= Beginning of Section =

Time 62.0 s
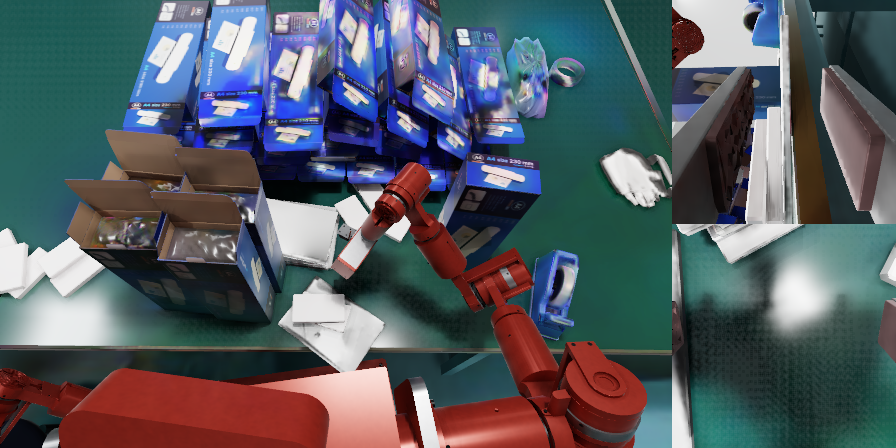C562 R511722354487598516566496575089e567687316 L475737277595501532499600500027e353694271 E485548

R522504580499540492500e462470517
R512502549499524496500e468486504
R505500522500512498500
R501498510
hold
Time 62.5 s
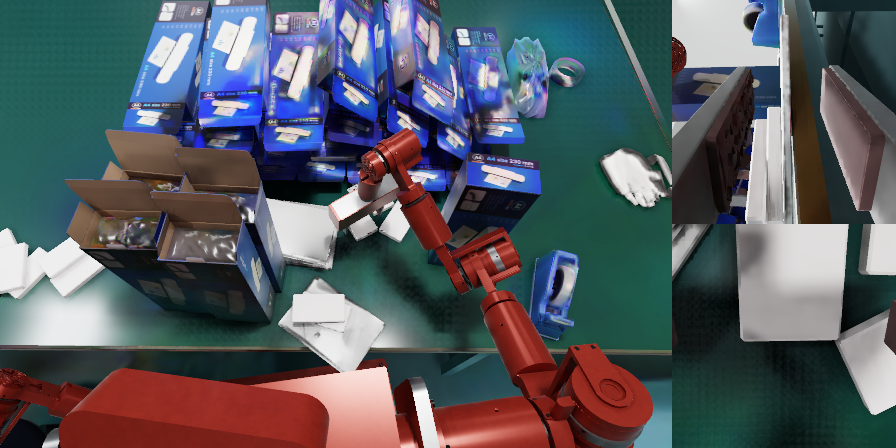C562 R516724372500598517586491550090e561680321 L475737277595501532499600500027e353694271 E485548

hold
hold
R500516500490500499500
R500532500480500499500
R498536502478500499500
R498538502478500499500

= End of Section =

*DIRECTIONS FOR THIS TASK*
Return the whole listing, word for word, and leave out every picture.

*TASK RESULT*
Time 62.0 s
C562 R511722354487598516566496575089e567687316 L475737277595501532499600500027e353694271 E485548

R522504580499540492500e462470517
R512502549499524496500e468486504
R505500522500512498500
R501498510
hold
Time 62.5 s
C562 R516724372500598517586491550090e561680321 L475737277595501532499600500027e353694271 E485548

hold
hold
R500516500490500499500
R500532500480500499500
R498536502478500499500
R498538502478500499500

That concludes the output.